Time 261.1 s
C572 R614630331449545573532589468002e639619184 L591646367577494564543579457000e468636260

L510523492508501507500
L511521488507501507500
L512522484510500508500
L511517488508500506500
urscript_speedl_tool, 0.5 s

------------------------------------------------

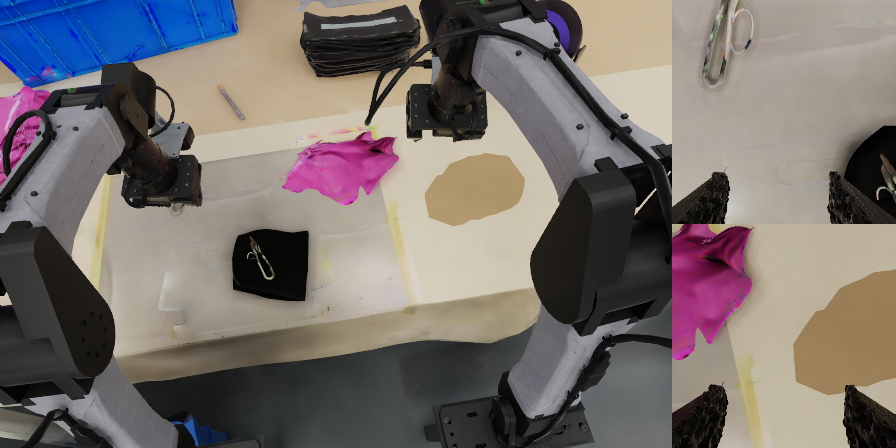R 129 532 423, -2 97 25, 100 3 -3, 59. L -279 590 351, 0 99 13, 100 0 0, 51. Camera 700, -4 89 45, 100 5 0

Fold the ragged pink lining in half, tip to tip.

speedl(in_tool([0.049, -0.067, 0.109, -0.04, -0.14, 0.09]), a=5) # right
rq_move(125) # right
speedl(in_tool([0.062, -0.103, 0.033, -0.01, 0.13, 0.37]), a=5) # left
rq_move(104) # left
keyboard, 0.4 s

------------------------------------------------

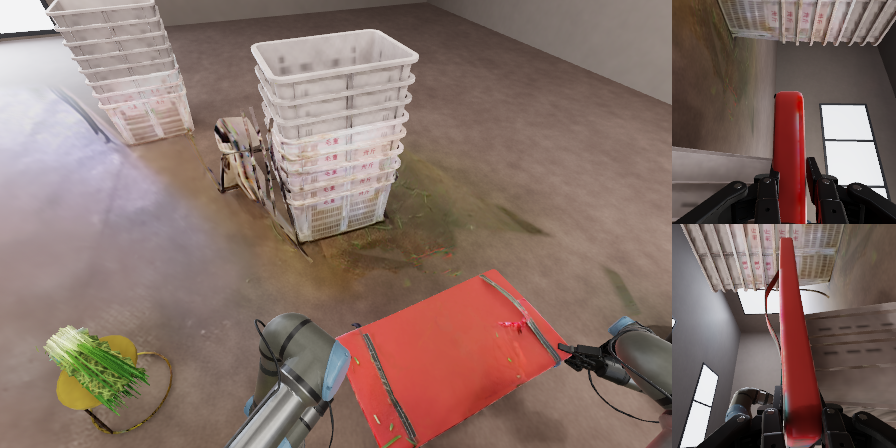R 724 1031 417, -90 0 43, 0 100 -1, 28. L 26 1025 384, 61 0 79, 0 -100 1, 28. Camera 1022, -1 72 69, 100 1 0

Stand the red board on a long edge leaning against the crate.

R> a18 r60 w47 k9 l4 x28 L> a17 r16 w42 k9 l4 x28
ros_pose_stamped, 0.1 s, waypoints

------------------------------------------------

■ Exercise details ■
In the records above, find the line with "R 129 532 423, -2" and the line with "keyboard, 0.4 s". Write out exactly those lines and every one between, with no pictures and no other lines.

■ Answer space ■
R 129 532 423, -2 97 25, 100 3 -3, 59. L -279 590 351, 0 99 13, 100 0 0, 51. Camera 700, -4 89 45, 100 5 0

Fold the ragged pink lining in half, tip to tip.

speedl(in_tool([0.049, -0.067, 0.109, -0.04, -0.14, 0.09]), a=5) # right
rq_move(125) # right
speedl(in_tool([0.062, -0.103, 0.033, -0.01, 0.13, 0.37]), a=5) # left
rq_move(104) # left
keyboard, 0.4 s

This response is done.